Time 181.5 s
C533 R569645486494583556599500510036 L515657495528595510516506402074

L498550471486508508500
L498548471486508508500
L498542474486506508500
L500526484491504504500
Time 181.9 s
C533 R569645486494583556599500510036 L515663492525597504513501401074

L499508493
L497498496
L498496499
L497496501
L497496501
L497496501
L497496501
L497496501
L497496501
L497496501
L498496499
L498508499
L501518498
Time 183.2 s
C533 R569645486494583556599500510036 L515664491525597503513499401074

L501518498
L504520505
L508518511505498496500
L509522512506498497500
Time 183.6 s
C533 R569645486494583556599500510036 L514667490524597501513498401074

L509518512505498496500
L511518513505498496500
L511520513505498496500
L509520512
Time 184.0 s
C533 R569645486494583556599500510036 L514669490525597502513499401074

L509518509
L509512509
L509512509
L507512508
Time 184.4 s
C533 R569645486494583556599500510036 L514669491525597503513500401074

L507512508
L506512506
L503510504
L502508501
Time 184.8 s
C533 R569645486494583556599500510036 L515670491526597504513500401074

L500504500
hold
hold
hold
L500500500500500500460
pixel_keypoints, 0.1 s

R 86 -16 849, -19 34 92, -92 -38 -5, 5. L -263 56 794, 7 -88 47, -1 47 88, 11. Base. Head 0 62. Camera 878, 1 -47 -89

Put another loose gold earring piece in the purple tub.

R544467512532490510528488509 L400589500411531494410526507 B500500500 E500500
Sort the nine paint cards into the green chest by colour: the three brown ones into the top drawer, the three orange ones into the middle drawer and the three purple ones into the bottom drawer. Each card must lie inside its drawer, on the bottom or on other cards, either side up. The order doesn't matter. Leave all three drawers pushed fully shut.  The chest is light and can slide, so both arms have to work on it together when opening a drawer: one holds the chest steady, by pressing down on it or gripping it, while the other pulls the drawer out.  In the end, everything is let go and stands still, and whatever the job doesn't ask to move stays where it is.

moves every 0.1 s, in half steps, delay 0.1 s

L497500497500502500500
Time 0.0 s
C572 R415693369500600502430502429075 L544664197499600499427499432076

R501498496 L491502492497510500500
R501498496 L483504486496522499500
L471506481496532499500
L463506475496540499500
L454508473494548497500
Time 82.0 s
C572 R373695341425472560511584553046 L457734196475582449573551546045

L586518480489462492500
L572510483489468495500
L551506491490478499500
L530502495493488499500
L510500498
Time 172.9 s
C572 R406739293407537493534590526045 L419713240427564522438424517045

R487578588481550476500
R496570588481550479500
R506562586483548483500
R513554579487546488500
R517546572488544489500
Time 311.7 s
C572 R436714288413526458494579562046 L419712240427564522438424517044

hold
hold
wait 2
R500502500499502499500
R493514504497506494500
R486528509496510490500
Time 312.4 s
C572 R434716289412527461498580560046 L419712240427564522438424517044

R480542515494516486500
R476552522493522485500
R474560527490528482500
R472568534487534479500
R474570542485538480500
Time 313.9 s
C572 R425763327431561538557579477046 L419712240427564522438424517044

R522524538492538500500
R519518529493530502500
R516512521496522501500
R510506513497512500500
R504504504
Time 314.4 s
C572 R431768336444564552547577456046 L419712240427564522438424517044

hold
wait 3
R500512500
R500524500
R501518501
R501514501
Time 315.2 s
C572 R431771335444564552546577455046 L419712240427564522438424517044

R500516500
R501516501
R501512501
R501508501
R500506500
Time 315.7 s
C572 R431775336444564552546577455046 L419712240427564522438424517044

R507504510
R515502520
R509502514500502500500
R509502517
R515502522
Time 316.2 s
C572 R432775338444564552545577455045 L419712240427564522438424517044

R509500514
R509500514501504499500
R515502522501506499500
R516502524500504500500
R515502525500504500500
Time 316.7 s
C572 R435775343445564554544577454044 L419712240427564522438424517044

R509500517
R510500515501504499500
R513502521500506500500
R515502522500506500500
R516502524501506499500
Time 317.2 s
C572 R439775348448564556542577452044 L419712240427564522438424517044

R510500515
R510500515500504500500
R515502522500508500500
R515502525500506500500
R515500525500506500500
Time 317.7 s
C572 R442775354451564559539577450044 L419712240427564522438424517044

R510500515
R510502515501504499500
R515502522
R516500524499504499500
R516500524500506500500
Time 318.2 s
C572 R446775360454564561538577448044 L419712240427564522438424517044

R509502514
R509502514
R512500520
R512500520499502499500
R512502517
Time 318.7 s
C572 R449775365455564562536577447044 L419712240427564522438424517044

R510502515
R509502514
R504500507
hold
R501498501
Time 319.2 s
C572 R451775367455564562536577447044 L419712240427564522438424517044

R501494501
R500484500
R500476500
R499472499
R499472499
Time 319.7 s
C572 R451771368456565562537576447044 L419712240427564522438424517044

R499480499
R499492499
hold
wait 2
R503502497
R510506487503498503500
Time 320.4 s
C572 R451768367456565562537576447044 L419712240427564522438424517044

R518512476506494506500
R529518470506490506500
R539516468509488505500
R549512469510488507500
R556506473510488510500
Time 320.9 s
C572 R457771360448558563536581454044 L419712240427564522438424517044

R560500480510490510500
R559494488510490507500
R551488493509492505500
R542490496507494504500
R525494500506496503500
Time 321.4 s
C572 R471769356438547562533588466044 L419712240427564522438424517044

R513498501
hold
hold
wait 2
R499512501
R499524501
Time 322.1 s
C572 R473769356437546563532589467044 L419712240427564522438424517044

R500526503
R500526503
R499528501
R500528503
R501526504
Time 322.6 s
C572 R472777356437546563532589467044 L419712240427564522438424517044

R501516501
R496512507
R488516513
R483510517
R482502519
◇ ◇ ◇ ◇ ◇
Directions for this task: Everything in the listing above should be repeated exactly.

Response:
Time 181.5 s
C533 R569645486494583556599500510036 L515657495528595510516506402074

L498550471486508508500
L498548471486508508500
L498542474486506508500
L500526484491504504500
Time 181.9 s
C533 R569645486494583556599500510036 L515663492525597504513501401074

L499508493
L497498496
L498496499
L497496501
L497496501
L497496501
L497496501
L497496501
L497496501
L497496501
L498496499
L498508499
L501518498
Time 183.2 s
C533 R569645486494583556599500510036 L515664491525597503513499401074

L501518498
L504520505
L508518511505498496500
L509522512506498497500
Time 183.6 s
C533 R569645486494583556599500510036 L514667490524597501513498401074

L509518512505498496500
L511518513505498496500
L511520513505498496500
L509520512
Time 184.0 s
C533 R569645486494583556599500510036 L514669490525597502513499401074

L509518509
L509512509
L509512509
L507512508
Time 184.4 s
C533 R569645486494583556599500510036 L514669491525597503513500401074

L507512508
L506512506
L503510504
L502508501
Time 184.8 s
C533 R569645486494583556599500510036 L515670491526597504513500401074

L500504500
hold
hold
hold
L500500500500500500460
pixel_keypoints, 0.1 s

R 86 -16 849, -19 34 92, -92 -38 -5, 5. L -263 56 794, 7 -88 47, -1 47 88, 11. Base. Head 0 62. Camera 878, 1 -47 -89

Put another loose gold earring piece in the purple tub.

R544467512532490510528488509 L400589500411531494410526507 B500500500 E500500
Sort the nine paint cards into the green chest by colour: the three brown ones into the top drawer, the three orange ones into the middle drawer and the three purple ones into the bottom drawer. Each card must lie inside its drawer, on the bottom or on other cards, either side up. The order doesn't matter. Leave all three drawers pushed fully shut.  The chest is light and can slide, so both arms have to work on it together when opening a drawer: one holds the chest steady, by pressing down on it or gripping it, while the other pulls the drawer out.  In the end, everything is let go and stands still, and whatever the job doesn't ask to move stays where it is.

moves every 0.1 s, in half steps, delay 0.1 s

L497500497500502500500
Time 0.0 s
C572 R415693369500600502430502429075 L544664197499600499427499432076

R501498496 L491502492497510500500
R501498496 L483504486496522499500
L471506481496532499500
L463506475496540499500
L454508473494548497500
Time 82.0 s
C572 R373695341425472560511584553046 L457734196475582449573551546045

L586518480489462492500
L572510483489468495500
L551506491490478499500
L530502495493488499500
L510500498
Time 172.9 s
C572 R406739293407537493534590526045 L419713240427564522438424517045

R487578588481550476500
R496570588481550479500
R506562586483548483500
R513554579487546488500
R517546572488544489500
Time 311.7 s
C572 R436714288413526458494579562046 L419712240427564522438424517044

hold
hold
wait 2
R500502500499502499500
R493514504497506494500
R486528509496510490500
Time 312.4 s
C572 R434716289412527461498580560046 L419712240427564522438424517044

R480542515494516486500
R476552522493522485500
R474560527490528482500
R472568534487534479500
R474570542485538480500
Time 313.9 s
C572 R425763327431561538557579477046 L419712240427564522438424517044

R522524538492538500500
R519518529493530502500
R516512521496522501500
R510506513497512500500
R504504504
Time 314.4 s
C572 R431768336444564552547577456046 L419712240427564522438424517044

hold
wait 3
R500512500
R500524500
R501518501
R501514501
Time 315.2 s
C572 R431771335444564552546577455046 L419712240427564522438424517044

R500516500
R501516501
R501512501
R501508501
R500506500
Time 315.7 s
C572 R431775336444564552546577455046 L419712240427564522438424517044

R507504510
R515502520
R509502514500502500500
R509502517
R515502522
Time 316.2 s
C572 R432775338444564552545577455045 L419712240427564522438424517044

R509500514
R509500514501504499500
R515502522501506499500
R516502524500504500500
R515502525500504500500
Time 316.7 s
C572 R435775343445564554544577454044 L419712240427564522438424517044

R509500517
R510500515501504499500
R513502521500506500500
R515502522500506500500
R516502524501506499500
Time 317.2 s
C572 R439775348448564556542577452044 L419712240427564522438424517044

R510500515
R510500515500504500500
R515502522500508500500
R515502525500506500500
R515500525500506500500
Time 317.7 s
C572 R442775354451564559539577450044 L419712240427564522438424517044

R510500515
R510502515501504499500
R515502522
R516500524499504499500
R516500524500506500500
Time 318.2 s
C572 R446775360454564561538577448044 L419712240427564522438424517044

R509502514
R509502514
R512500520
R512500520499502499500
R512502517
Time 318.7 s
C572 R449775365455564562536577447044 L419712240427564522438424517044

R510502515
R509502514
R504500507
hold
R501498501
Time 319.2 s
C572 R451775367455564562536577447044 L419712240427564522438424517044

R501494501
R500484500
R500476500
R499472499
R499472499
Time 319.7 s
C572 R451771368456565562537576447044 L419712240427564522438424517044

R499480499
R499492499
hold
wait 2
R503502497
R510506487503498503500
Time 320.4 s
C572 R451768367456565562537576447044 L419712240427564522438424517044

R518512476506494506500
R529518470506490506500
R539516468509488505500
R549512469510488507500
R556506473510488510500
Time 320.9 s
C572 R457771360448558563536581454044 L419712240427564522438424517044

R560500480510490510500
R559494488510490507500
R551488493509492505500
R542490496507494504500
R525494500506496503500
Time 321.4 s
C572 R471769356438547562533588466044 L419712240427564522438424517044

R513498501
hold
hold
wait 2
R499512501
R499524501
Time 322.1 s
C572 R473769356437546563532589467044 L419712240427564522438424517044

R500526503
R500526503
R499528501
R500528503
R501526504
Time 322.6 s
C572 R472777356437546563532589467044 L419712240427564522438424517044

R501516501
R496512507
R488516513
R483510517
R482502519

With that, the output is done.